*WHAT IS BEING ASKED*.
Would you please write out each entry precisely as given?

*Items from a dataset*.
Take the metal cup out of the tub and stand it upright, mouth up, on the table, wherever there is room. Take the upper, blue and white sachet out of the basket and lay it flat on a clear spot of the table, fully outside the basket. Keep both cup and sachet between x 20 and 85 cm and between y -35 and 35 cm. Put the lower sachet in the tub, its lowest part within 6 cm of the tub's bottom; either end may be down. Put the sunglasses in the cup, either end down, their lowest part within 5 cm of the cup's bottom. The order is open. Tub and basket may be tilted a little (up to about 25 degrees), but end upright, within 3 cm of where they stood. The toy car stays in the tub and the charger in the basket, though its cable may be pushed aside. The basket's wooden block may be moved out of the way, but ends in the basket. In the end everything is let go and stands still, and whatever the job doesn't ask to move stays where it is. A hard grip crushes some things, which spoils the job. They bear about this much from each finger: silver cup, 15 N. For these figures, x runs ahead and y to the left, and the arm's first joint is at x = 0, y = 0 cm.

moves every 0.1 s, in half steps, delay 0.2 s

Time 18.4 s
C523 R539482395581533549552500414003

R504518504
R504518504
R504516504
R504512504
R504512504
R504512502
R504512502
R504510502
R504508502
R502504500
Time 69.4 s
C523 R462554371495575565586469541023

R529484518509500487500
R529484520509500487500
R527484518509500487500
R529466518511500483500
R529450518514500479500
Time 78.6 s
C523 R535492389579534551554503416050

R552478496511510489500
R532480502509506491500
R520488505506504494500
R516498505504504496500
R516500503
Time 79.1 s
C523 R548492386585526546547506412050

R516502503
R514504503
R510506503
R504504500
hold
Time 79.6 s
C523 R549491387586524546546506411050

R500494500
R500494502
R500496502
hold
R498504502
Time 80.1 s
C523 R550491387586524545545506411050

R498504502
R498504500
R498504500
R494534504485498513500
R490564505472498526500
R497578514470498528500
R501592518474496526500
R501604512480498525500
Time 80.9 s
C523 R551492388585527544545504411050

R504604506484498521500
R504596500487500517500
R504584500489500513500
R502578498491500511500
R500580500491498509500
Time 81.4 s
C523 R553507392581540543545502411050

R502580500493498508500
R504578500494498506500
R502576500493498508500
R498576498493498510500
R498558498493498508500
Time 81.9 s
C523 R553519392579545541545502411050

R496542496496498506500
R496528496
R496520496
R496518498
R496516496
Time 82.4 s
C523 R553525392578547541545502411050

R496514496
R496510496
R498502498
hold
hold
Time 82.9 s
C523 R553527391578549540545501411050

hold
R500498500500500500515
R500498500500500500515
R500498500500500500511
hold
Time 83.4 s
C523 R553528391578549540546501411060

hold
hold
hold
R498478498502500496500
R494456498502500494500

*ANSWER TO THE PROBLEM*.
Take the metal cup out of the tub and stand it upright, mouth up, on the table, wherever there is room. Take the upper, blue and white sachet out of the basket and lay it flat on a clear spot of the table, fully outside the basket. Keep both cup and sachet between x 20 and 85 cm and between y -35 and 35 cm. Put the lower sachet in the tub, its lowest part within 6 cm of the tub's bottom; either end may be down. Put the sunglasses in the cup, either end down, their lowest part within 5 cm of the cup's bottom. The order is open. Tub and basket may be tilted a little (up to about 25 degrees), but end upright, within 3 cm of where they stood. The toy car stays in the tub and the charger in the basket, though its cable may be pushed aside. The basket's wooden block may be moved out of the way, but ends in the basket. In the end everything is let go and stands still, and whatever the job doesn't ask to move stays where it is. A hard grip crushes some things, which spoils the job. They bear about this much from each finger: silver cup, 15 N. For these figures, x runs ahead and y to the left, and the arm's first joint is at x = 0, y = 0 cm.

moves every 0.1 s, in half steps, delay 0.2 s

Time 18.4 s
C523 R539482395581533549552500414003

R504518504
R504518504
R504516504
R504512504
R504512504
R504512502
R504512502
R504510502
R504508502
R502504500
Time 69.4 s
C523 R462554371495575565586469541023

R529484518509500487500
R529484520509500487500
R527484518509500487500
R529466518511500483500
R529450518514500479500
Time 78.6 s
C523 R535492389579534551554503416050

R552478496511510489500
R532480502509506491500
R520488505506504494500
R516498505504504496500
R516500503
Time 79.1 s
C523 R548492386585526546547506412050

R516502503
R514504503
R510506503
R504504500
hold
Time 79.6 s
C523 R549491387586524546546506411050

R500494500
R500494502
R500496502
hold
R498504502
Time 80.1 s
C523 R550491387586524545545506411050

R498504502
R498504500
R498504500
R494534504485498513500
R490564505472498526500
R497578514470498528500
R501592518474496526500
R501604512480498525500
Time 80.9 s
C523 R551492388585527544545504411050

R504604506484498521500
R504596500487500517500
R504584500489500513500
R502578498491500511500
R500580500491498509500
Time 81.4 s
C523 R553507392581540543545502411050

R502580500493498508500
R504578500494498506500
R502576500493498508500
R498576498493498510500
R498558498493498508500
Time 81.9 s
C523 R553519392579545541545502411050

R496542496496498506500
R496528496
R496520496
R496518498
R496516496
Time 82.4 s
C523 R553525392578547541545502411050

R496514496
R496510496
R498502498
hold
hold
Time 82.9 s
C523 R553527391578549540545501411050

hold
R500498500500500500515
R500498500500500500515
R500498500500500500511
hold
Time 83.4 s
C523 R553528391578549540546501411060

hold
hold
hold
R498478498502500496500
R494456498502500494500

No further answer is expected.